Today, NASA and ESA released information about the sampling runs that the Cassini spacecraft has been making through the icy plumes that the spacecraft first discovered in 2005. During three passes, done in 2008 and 2009, the mission’s Cosmic Dust Analyzer measured the composition of icy grains that had just been ejected from Enceladus. Close to the moon, the plume particles are large and rich in salt. In fact, about 99 percent of the total mass of solid material ejected through these plumes is very salty — but  most of it falls back to the surface of this icy world.

So, how salty are we talking about?  It appears that the particles that are the saltiest have what scientists call an “ocean-like” composition. That tells us most of the ice that gets shot out in the plumes comes from liquid salt water inside Enceladus.

Scientists studying these plumes have come up with this scenario to explain the plumes: deep underneath Enceladus’ surface, perhaps 80 km down, there is a layer of water between the rocky core and the icy mantle (structural  layers). It is kept liquid by tidal forces generated by Saturn and some neighboring moons, as well as by the heat generated by radioactive decay (from elements that exist inside the moon and have been there since it formed).

Salt in the rock dissolves into the water, which accumulates in liquid reservoirs beneath the icy crust. When the outermost layer cracks open, the reservoir is exposed to space. The drop in pressure causes the liquid to evaporate, with some of it flash-freezing into salty ice grains: together these create the plumes.

Roughly 200 kg of water vapor gets lost every second as these plumes stream out to space.  According to the team’s calculations, the water reservoirs must have large evaporating surfaces, otherwise they would easily freeze over, and that would stop the plume action dead.

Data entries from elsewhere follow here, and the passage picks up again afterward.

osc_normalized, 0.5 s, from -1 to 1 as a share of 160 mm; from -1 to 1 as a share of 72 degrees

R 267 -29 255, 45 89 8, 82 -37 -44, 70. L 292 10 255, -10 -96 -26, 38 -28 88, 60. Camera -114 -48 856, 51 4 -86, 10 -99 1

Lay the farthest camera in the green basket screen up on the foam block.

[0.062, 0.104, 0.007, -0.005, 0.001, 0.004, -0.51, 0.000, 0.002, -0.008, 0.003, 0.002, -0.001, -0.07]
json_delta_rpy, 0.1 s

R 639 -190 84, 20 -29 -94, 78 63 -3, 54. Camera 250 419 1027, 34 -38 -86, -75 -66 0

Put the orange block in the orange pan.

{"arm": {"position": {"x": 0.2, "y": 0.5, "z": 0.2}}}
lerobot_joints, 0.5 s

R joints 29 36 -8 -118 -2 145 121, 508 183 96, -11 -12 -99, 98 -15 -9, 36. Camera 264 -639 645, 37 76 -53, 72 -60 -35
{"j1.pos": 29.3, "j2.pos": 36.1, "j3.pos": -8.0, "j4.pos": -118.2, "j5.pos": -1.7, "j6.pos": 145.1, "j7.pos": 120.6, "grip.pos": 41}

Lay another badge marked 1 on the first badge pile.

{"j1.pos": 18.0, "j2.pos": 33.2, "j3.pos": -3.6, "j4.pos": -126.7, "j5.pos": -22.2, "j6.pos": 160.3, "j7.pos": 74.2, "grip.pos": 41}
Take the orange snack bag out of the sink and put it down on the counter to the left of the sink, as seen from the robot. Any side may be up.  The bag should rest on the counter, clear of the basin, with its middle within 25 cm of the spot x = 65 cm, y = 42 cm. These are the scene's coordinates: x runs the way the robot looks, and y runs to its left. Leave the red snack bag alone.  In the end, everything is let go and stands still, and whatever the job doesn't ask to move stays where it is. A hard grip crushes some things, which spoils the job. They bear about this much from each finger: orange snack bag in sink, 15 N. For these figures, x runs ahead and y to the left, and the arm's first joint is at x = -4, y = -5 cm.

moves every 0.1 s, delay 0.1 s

This is one of those findings that simply amazes me about what we are able to learn from our science missions in space. If I walked up to you on the street and asked you, “How can we figure out whether or not a frozen world out near Saturn has subsurface oceans, and how much salt would they have, if they exist?”  you would look at me blankly. It’s not on your daily radar, but that doesn’t make such a discovery unimportant.  If you stop to think about why we’d even want to know such a thing, it wouldn’t take long to make a connection between water, salt water, warm salt water and… life.  And, finding out places in our solar system where life could survive (and this is NOT a story about whether or not life exists there — that’s a whole other issue), tells us a lot about places where it DOES survive and exist. Mainly, here on Earth.  We know of extreme places on Earth that have similar environments to Enceladus — and life exists in those Earthly habitats.  So, now we know of at least one other place in the outer solar system where the conditions to harbor life mimic those on Earth.  Kinda makes Enceladus seem all warm, fuzzy, and neighborly, all of a sudden.  Not that life is there… but, the cradle of life is possible there.